He looks to me, and I just shrug. “She’s a tender soul, this one.”
“And you?”
I laugh once. “I’m a frigid bitch.”
He leans in while my mother riffles through her bag as her ringtone blares. “I know that’s not true.” His velvet words wrap around my heart.
“Do you?”
“I do.” Josh lifts his hand, brushing his thumb along my jaw. “We need to talk.”
“Found it!” my mother exclaims, breaking the moment. “I need to take this call.”
She gets up, leaving me to deal with Josh.
“We don’t have to have this conversation,” I assure him.
“I think we do.”
There’s nothing he could say that would change things unless it’s: I love you, want you, and need you to be in my life.
Then, yeah, that changes everything. However, I’m not an idiot, therefore, I know this will not be what comes out of his mouth.

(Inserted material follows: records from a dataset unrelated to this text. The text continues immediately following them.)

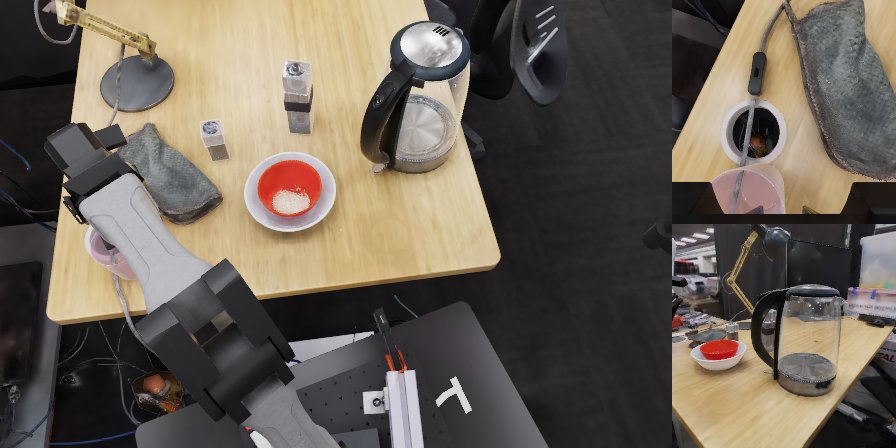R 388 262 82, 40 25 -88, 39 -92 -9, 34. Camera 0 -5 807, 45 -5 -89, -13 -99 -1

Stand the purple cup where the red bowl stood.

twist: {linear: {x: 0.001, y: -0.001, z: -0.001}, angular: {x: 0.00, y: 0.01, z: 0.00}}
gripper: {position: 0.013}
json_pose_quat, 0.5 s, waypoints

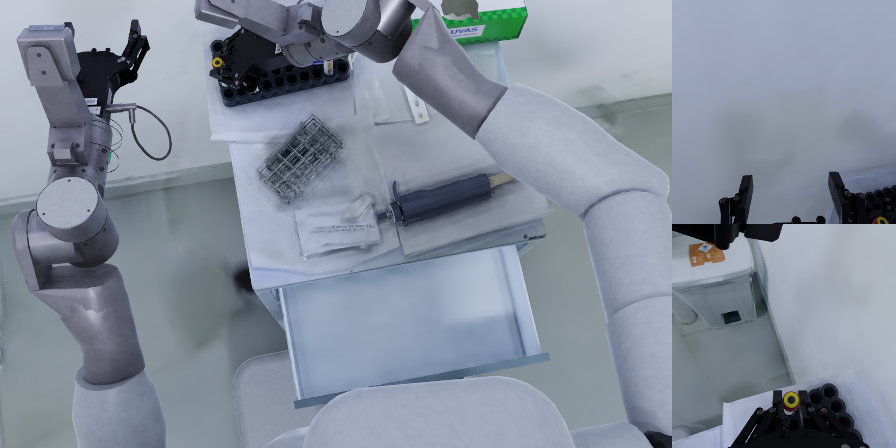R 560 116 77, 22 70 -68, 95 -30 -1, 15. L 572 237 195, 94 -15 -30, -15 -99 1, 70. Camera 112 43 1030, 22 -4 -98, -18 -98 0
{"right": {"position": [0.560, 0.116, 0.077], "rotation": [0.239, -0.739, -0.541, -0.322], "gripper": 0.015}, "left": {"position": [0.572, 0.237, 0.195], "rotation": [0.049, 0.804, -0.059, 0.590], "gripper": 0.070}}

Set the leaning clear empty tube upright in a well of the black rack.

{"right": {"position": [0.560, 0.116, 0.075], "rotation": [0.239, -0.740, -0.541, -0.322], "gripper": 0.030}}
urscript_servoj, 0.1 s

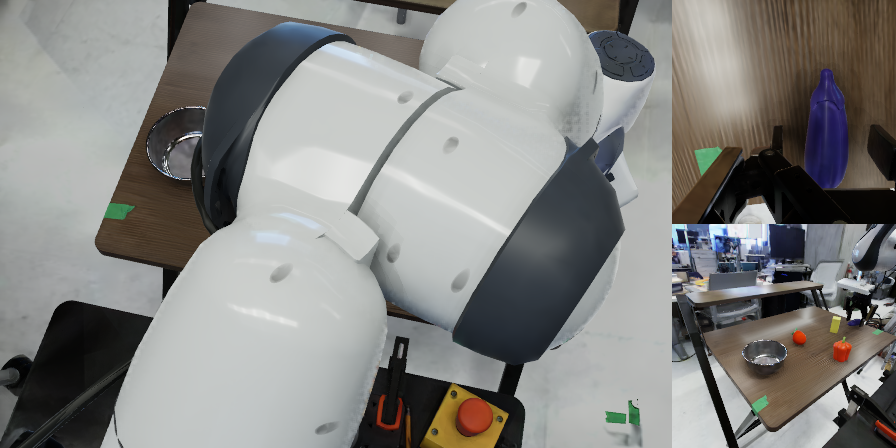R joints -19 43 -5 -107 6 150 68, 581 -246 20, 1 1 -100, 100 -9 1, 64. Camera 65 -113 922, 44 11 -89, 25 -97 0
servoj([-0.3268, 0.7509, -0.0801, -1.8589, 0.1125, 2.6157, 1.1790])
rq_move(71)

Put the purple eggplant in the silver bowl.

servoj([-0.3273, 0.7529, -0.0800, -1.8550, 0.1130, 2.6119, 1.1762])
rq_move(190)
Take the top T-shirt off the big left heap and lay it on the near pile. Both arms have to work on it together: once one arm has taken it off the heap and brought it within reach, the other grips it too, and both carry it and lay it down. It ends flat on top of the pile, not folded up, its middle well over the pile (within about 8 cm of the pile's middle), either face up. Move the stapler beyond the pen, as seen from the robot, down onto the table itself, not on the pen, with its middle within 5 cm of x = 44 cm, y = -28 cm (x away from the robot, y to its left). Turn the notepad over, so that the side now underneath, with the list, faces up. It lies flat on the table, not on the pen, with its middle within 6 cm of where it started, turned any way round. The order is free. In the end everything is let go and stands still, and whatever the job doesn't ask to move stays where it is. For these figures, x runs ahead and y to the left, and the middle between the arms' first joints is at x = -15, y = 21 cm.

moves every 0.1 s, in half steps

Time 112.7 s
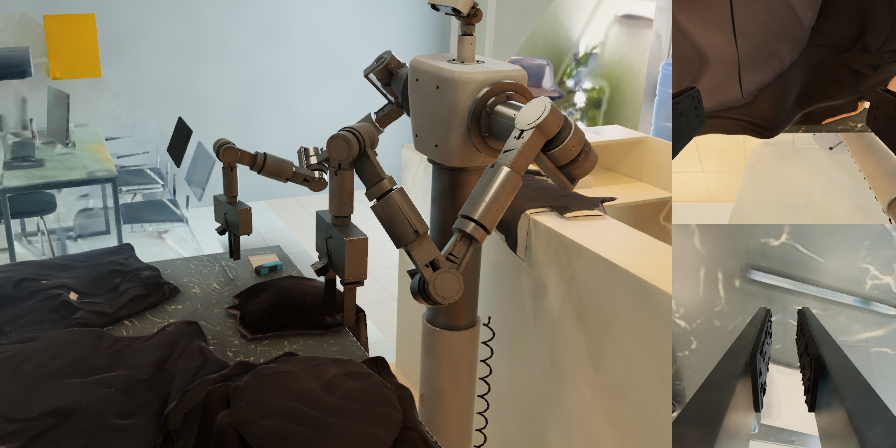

Josh leans forward, his voice low so that none of the walls, meaning the nosey ass people in Willow Creek, hear. “I want you.”
I blink.
“I want you in my life.”
Okay. I might die now.
My breath hitches. If he says the first part, I hope someone can call for an ambulance because I will perish on the spot.
“You’re my friend, Delia. Above all else, I’ve always respected you.”
“Right . . . and you don’t now?”
“No. Yes, I mean, of course I do. I’m saying that I can’t treat you like you don’t matter. Whatever we’re doing, it’s . . . you’re . . . not nothing.”
“I know I should take solace in that, but you fail to realize something, Josh.”
“What’s that?” he asks.
“I have spent the better part of my life loving you, wishing that you would love me back. Then, the day I decide I’mreallygoing to be over you, we have sex. I thought I could do it, but I don’t know how to fully compartmentalize what we’re doing. That leaves me with two options—either I keep you at a distance when we aren’t sleeping together or we stop sleeping together.”
“I don’t like either option.”
And I don’t know how to do both.
My mother returns, a wide smile on her face. “I have to go, can you drive me home, Deals?”
“Of course.”
Josh gets up and extends a hand to help me. I take it because I know if I don’t that’ll cause more of a fight.
“I’ll walk you out.”
Before I can refuse him, my mother loops her arm in his. “Thank you, I appreciate that.”